I guess I’m very used to compromise and being pragmatic because when you run an aggregator you have to be,  and I’m also very keen to share/use things in common. So I think there needs to be a good reason to go ‘bespoke’. I’m thinking of schema.org for SEO and potentially for linking, so I want the search engines to slurp it up, and I think that will work better if we use the standard, widely used terms, as much as possible. I assume Richard would concur with this.  

Giovanni, you say:

> I don't see why we can't try and create an Extension that would fit better our (archival) perspective

But I’m not convinced we want to do that.

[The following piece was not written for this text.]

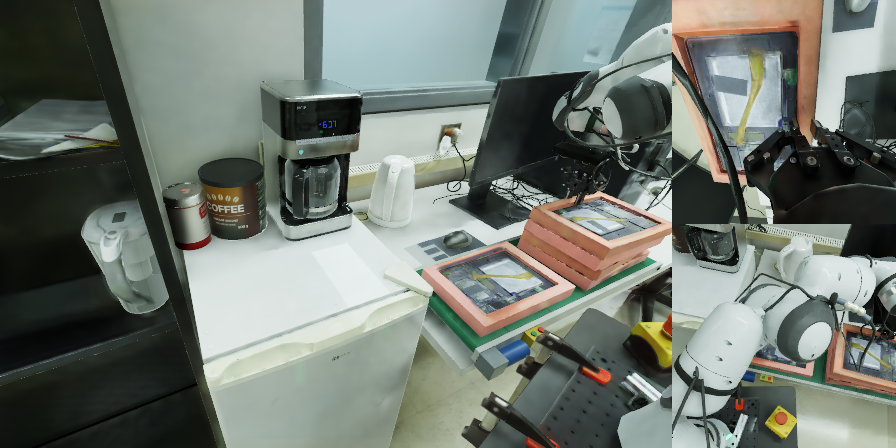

I think this is about discoverability across the Web, where people don’t have an archival perspective. We should keep that perspective in terms of our own descriptive standards, but I suggest we should think about modifying it when we want to be part of the global information community.  The key thing here, I think, is what are ‘our needs’? We need to be very clear what schema.org is for, and what its benefits are. I remain convinced that we get the benefits most by sharing common vocabularies. 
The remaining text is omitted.